Updated: May 31, 2020
Emily Listmann here, from Mindful & Well Education. Welcome to the very first post in Mindful & Well's blog!
I created this blog to help share strategies, resources, and the latest research in wellness for youth. This is for anyone who interacts with kids and teens and wants to support them in becoming their whole, best selves. I also hope that you, too, can benefit from all that is discussed here.
In this first issue, I'd like to introduce myself and Mindful & Well Education by sharing an article I wrote for parents and educators in the September issue of "Growing Up in Santa Cruz." It illustrates a bit of my personal journey in discovering mindfulness, and gives some context on mindfulness and its benefits for youth. I hope you enjoy, and I would genuinely love to hear your thoughts, comments, and wonderings!
Many of us feel that children today are especially stressed out: some have even deemed the present the “age of anxiety” for youth. We blame technology, SATs, homework, and social media. We lament this widespread problem, yet most of us feel powerless to act. This was the case for me as a middle- and high-school Social Studies teacher in fast-paced Silicon Valley. Other than doing my best to reduce the homework load, I wasn’t sure how to meaningfully help my students. It took my own personal challenges with stress to uncover perhaps the most powerful tool for helping kids combat pressure: their own minds.
Research confirms the common sentiment that children today experience unprecedented levels of stress. In a survey conducted by Yale University, students reported feeling negative emotions such as stress and fatigue an average of 75% of the time. Another study showed that adolescents are 5-8 times more likely to report symptoms of anxiety and depression than kids who lived during the peak of the Great Depression. Research from Harvard University revealed that this “toxic stress” and other negative emotions early in life adversely impact the developing brain, immune system, behavior, and learning ability for decades to come. The extent of youth stress today could be considered of epidemic proportions. Ironically, it wasn’t until I quit teaching that I was able to uncover a way to help students.
I was forced to leave classroom teaching after facing a slew of health problems whose origins I did not understand. Returning to my hometown, I took a lot of West Cliff walks to recover and reflect. Eventually I came to realize that stress had been the true source of my illness. I decided to try practicing mindfulness--a buzzword I had always fancied myself compatible with, but not something I had ever really committed to long-term.
Mindfulness is the practice of becoming aware of the present moment and accepting of one’s thoughts or feelings, without judgment. Often we are not aware of a simple truth: that we are constantly thinking, jumping from one idea to the next in our heads. In doing so, we lose sight of the present moment.
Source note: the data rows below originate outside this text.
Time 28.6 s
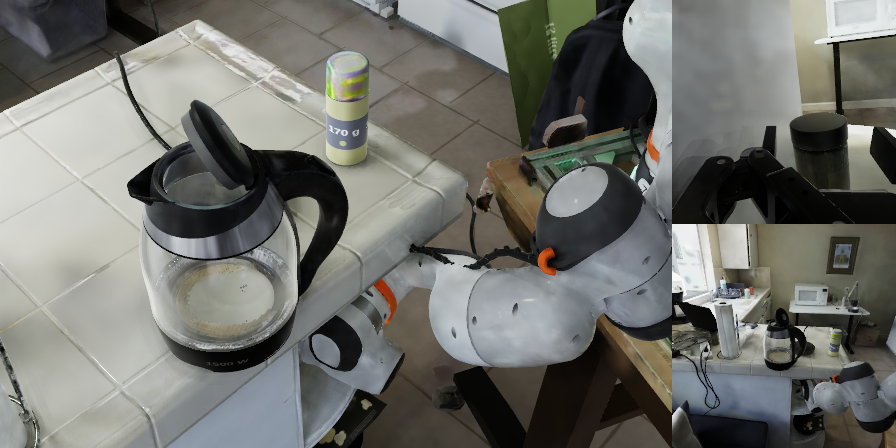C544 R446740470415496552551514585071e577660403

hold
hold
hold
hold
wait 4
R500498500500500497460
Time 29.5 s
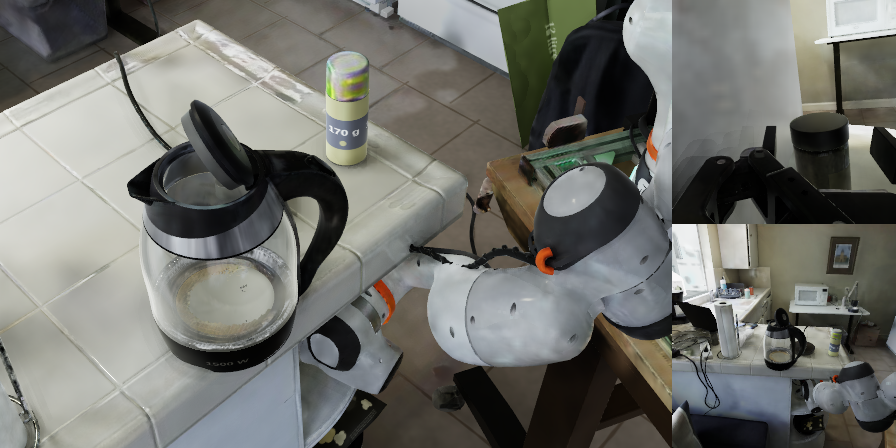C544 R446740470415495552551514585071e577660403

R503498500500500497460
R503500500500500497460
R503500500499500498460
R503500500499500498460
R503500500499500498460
Even with our children sitting next to us, we tend to do this-- worrying about how their next recital will go, what their report card will say-- rather than how they are doing right here and now. This constant thinking of moments other than the present creates unease in our minds and bodies. When we are mindful, we check in with ourselves--often in a meditation--to observe the various qualities of our thoughts and feelings as they arise. With practice, this increased awareness creates space between us and negative states: we learn that we do not have to believe all of our thoughts or submerse ourselves in every emotion.
Mindfulness provides various benefits to children and teens. Multiple studies have found that mindfulness practice reduces stress, anxiety, and depressive symptoms in youth. It also brings a marked reduction in behavior issues and emotional reactivity, and a significant improvement in focus and even academic performance. Mindfulness has also been shown to improve sleep: something that children are chronically deprived of, yet is one of the most essential contributors to their overall health.
Throughout my own process of healing using mindfulness, I wished I could travel back in time to share this practice with my former students. I could vividly recall my former students’ physical and emotional symptoms of stress that I overlooked, as I had glazed over in myself. I also clearly saw how my students and I had a feedback loop of transferring our stress, which was also apparent in parent and administrative relationships, and within the wider education system. What we had all desperately needed was something to counterbalance the stress and anxiety, and interrupt this reciprocation of negative states.
Mindfulness is not only proven to be effective, but it is also a free and limitless resource for children in strengthening their response to stress. Unfortunately, although the movement toward mindfulness education is growing, it is not yet commonly integrated into schools. But as parents and educators, we can choose to introduce mindfulness to our children. Beginning your own meditation practice is the surest path toward helping your children. From there, try to find even 5 minutes per day to meditate with your child or student. There are a plethora of free resources for children’s mindfulness, such as the apps “Insight Timer” or “Calm.” If you have the budget for it, enroll your child in a mindfulness course or coaching sessions to deepen their practice.
Yes, our modern world is increasingly stressful to grow up in; in response, there is no better tool to provide our children than the unearthing of their own inner resources.